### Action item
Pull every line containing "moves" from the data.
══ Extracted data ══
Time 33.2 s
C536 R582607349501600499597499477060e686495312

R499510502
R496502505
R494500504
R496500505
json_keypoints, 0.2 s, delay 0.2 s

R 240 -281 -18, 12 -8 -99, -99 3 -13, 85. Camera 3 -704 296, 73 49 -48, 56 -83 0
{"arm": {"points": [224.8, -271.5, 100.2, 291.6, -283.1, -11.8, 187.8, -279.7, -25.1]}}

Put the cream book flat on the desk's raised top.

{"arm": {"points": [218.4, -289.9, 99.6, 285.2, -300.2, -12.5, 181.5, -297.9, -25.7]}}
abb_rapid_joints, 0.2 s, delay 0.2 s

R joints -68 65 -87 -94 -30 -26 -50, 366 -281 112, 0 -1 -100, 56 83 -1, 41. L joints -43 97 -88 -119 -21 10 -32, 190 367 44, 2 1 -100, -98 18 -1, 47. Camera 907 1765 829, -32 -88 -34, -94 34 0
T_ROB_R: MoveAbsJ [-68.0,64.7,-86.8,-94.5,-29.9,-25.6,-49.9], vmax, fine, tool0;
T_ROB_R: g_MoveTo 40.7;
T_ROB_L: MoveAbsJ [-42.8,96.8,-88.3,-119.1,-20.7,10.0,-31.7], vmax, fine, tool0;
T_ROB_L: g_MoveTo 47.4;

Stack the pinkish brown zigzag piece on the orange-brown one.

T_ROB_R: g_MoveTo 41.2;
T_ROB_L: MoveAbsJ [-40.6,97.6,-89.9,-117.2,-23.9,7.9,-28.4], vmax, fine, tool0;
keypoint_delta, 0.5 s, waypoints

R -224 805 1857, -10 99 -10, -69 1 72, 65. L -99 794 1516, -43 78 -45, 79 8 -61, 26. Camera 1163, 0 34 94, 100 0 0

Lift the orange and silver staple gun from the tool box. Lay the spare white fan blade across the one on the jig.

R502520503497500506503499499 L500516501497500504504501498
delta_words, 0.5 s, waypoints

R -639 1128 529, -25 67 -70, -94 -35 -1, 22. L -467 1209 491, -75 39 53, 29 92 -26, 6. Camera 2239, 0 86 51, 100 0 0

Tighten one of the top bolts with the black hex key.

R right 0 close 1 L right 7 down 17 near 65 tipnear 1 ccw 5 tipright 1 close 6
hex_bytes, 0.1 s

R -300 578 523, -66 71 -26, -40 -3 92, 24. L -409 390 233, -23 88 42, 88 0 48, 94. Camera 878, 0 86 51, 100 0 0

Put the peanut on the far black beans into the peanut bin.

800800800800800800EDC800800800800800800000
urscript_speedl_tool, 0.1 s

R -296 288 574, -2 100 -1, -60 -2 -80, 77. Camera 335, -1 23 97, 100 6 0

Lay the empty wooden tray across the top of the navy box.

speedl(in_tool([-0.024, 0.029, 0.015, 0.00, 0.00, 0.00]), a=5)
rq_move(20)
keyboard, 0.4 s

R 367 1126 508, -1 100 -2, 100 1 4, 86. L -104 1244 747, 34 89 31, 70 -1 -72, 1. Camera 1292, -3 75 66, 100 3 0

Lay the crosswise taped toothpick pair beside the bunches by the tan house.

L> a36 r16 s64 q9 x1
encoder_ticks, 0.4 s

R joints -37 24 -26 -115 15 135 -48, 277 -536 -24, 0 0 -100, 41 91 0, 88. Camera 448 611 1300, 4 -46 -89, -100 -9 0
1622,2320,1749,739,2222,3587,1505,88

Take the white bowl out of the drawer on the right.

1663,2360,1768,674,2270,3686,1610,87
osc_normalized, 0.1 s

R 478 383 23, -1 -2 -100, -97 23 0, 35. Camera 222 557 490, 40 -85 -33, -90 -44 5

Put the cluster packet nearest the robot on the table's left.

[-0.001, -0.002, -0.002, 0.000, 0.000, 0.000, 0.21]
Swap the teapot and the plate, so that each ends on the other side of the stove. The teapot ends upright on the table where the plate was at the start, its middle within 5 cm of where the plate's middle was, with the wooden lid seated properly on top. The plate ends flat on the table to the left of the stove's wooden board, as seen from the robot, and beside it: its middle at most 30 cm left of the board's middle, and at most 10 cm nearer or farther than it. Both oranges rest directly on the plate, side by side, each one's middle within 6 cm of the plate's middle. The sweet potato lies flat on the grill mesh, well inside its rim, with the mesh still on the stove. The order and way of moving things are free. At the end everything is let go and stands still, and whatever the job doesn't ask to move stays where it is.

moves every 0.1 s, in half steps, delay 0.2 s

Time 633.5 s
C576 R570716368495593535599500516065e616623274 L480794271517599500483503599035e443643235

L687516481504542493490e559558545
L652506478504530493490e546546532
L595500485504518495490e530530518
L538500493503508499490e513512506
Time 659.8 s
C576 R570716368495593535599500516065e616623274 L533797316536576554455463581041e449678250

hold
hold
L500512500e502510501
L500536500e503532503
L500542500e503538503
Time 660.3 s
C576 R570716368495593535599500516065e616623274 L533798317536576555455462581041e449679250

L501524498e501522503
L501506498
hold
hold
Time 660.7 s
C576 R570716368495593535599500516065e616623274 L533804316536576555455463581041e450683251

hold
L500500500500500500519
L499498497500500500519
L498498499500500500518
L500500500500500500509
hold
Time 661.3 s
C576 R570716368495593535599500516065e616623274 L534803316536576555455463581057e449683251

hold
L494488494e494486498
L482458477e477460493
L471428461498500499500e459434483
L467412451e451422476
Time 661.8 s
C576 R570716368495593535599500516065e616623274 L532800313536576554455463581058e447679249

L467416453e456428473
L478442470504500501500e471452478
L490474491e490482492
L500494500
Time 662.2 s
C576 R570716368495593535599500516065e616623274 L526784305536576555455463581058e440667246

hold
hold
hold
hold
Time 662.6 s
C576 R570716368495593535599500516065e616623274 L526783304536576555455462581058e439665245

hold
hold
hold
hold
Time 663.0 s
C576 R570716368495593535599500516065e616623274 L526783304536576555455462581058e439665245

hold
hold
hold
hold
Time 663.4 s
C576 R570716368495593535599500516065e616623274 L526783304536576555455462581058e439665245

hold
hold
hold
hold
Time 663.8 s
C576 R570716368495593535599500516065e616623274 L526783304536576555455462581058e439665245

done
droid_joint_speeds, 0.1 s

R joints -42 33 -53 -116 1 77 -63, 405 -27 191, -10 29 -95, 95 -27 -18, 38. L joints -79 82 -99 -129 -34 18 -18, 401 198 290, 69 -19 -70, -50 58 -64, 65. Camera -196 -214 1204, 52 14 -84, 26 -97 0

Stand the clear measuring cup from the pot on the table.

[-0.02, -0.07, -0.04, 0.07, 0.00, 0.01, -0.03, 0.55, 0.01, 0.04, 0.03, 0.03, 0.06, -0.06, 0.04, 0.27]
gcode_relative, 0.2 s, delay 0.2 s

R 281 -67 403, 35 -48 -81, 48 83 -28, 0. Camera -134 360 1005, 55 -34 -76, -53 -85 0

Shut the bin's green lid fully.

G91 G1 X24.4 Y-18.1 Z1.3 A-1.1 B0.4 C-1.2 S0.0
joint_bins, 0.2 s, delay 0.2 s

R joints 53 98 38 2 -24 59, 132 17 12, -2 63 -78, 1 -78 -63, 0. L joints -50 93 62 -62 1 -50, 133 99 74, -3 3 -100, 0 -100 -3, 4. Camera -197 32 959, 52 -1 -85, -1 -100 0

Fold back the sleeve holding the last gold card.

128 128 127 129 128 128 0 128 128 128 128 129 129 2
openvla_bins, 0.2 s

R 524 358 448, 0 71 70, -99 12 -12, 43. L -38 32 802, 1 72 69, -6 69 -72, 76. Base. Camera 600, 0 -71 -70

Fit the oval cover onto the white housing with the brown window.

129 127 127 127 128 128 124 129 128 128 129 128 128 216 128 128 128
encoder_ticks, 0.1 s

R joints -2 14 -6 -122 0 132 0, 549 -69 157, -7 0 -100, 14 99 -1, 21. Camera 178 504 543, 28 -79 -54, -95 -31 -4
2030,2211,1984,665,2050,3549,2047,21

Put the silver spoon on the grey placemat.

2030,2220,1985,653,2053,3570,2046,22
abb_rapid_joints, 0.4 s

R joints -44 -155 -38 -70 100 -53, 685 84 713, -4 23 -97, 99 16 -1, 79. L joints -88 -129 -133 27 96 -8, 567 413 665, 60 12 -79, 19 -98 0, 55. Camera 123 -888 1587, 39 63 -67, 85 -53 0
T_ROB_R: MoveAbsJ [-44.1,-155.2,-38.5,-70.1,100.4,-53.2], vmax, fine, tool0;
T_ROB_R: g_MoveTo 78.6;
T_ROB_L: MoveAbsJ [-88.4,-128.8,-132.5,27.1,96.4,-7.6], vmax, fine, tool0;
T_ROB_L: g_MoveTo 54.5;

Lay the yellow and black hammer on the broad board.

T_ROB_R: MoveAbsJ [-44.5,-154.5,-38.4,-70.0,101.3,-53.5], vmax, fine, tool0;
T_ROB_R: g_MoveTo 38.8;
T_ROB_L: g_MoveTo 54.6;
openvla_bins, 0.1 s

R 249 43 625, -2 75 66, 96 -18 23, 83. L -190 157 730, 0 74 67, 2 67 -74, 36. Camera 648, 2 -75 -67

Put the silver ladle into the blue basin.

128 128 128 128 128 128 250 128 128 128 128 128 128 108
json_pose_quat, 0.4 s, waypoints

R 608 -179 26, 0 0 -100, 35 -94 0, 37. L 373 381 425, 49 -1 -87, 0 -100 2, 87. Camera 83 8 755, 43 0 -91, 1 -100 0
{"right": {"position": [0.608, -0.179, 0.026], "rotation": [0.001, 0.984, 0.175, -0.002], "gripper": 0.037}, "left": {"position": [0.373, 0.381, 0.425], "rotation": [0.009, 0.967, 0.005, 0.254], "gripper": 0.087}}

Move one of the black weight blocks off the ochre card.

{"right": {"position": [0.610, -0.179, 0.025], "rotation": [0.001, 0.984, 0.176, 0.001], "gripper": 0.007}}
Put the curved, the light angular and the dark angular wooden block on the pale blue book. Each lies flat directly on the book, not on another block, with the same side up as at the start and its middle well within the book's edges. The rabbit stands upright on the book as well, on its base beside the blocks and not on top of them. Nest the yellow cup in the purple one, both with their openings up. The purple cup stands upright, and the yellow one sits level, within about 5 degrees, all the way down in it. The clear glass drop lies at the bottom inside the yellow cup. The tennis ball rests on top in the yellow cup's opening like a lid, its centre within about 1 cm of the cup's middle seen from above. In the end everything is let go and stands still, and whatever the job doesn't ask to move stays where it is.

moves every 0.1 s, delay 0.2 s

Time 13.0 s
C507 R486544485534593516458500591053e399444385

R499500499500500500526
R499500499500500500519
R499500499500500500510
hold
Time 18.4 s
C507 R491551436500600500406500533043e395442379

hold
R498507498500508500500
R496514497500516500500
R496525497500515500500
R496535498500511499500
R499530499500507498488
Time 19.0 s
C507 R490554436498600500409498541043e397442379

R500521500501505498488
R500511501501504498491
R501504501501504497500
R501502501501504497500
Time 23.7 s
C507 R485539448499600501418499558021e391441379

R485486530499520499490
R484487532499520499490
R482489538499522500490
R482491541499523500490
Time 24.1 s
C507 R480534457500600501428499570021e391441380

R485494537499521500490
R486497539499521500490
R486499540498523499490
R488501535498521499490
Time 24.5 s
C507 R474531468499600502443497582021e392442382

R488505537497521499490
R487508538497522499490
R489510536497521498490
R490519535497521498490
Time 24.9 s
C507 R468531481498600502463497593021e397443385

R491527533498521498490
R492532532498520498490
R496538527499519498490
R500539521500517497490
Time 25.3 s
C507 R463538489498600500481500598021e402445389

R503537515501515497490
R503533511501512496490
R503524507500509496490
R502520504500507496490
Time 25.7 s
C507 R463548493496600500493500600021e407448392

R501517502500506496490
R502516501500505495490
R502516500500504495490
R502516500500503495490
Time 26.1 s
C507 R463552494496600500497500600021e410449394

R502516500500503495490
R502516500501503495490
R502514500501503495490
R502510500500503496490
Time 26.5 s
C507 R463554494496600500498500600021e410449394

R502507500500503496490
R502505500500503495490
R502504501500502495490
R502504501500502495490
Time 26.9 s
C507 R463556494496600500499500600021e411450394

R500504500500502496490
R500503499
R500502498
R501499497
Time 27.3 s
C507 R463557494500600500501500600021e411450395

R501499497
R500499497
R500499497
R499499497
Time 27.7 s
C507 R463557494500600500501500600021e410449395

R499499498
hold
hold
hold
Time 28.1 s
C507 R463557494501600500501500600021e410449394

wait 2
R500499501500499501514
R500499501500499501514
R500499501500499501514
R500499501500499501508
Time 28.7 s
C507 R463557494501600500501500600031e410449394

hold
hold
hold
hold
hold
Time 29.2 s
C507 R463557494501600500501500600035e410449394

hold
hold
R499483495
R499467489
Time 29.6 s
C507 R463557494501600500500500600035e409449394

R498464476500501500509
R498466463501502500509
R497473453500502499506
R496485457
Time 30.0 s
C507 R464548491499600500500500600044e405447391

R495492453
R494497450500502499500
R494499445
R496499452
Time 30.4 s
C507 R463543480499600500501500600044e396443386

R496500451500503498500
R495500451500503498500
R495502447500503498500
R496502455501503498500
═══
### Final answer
moves every 0.1 s, in half steps, delay 0.2 s
moves every 0.1 s, delay 0.2 s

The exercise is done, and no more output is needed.